- University: Middle Tennessee State University
- Head coach: Keith Vroman
- Conference: C-USA
- Location: Murfreesboro, Tennessee
- Outdoor track: Dean Hayes Track and Soccer Field
- Nickname: Blue Raiders
- Colors: Royal blue and white

= Middle Tennessee Blue Raiders track and field =

American college track and field team

The Middle Tennessee Blue Raiders track and field team is the track and field program that represents Middle Tennessee State University. The Blue Raiders compete in NCAA Division I as a member of the Conference USA. The team is based in Murfreesboro, Tennessee, at the Dean Hayes Track and Soccer Field.

The program is coached by Keith Vroman. The track and field program officially encompasses four teams because the NCAA considers men's and women's indoor track and field and outdoor track and field as separate sports.

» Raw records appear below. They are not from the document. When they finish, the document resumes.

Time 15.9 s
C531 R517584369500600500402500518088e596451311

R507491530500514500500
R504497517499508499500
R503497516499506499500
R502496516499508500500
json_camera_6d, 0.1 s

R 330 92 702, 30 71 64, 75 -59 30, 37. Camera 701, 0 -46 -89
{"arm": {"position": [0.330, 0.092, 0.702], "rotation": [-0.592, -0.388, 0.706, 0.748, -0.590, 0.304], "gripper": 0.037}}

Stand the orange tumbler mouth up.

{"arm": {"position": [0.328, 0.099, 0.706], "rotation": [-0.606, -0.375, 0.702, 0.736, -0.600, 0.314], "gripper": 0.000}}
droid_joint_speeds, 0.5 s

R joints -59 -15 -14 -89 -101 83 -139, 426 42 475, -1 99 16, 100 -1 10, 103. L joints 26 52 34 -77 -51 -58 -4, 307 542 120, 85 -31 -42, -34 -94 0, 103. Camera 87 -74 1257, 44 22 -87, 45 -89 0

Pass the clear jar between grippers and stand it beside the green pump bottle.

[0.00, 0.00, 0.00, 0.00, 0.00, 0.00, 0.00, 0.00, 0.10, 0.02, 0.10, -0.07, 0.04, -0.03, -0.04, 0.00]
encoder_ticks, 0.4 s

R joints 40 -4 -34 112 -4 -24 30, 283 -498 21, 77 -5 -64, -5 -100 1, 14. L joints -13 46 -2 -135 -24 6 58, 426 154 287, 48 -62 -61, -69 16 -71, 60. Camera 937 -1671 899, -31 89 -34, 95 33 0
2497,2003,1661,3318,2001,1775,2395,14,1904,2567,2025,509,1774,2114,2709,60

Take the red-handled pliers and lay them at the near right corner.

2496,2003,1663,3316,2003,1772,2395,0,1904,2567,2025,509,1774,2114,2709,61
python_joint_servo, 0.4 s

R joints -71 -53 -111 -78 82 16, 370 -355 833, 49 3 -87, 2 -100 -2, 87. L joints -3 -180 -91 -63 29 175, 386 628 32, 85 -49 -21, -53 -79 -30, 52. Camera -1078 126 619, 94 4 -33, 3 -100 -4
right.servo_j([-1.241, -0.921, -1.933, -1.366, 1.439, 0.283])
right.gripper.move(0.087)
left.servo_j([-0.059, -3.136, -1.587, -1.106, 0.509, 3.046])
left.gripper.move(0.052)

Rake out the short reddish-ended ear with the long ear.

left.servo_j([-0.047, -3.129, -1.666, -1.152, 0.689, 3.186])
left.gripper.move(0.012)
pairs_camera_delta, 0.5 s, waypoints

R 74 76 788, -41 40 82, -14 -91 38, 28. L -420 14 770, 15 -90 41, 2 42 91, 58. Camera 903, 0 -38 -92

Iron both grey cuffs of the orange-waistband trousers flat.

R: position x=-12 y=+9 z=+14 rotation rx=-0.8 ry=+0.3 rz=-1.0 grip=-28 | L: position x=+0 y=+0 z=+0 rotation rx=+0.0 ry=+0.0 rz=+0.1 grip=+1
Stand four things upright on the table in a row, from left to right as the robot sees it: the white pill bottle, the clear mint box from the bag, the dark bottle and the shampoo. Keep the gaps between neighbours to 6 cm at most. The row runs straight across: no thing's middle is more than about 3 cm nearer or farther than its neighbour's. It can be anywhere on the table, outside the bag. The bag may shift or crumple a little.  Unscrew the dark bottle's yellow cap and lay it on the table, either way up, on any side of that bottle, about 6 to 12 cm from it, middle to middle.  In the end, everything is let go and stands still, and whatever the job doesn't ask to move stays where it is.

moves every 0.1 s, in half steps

Triple jumper Barry McClure was the first multiple-time NCAA champion for the Blue Raiders. He was said to have started a dynasty of triple and long jumpers at the program.

==Postseason==
As of August 2025, a total of 32 men and 10 women have achieved individual first-team All-American status for the team at the Division I men's outdoor, women's outdoor, men's indoor, or women's indoor national championships (using the modern criteria of top-8 placing regardless of athlete nationality).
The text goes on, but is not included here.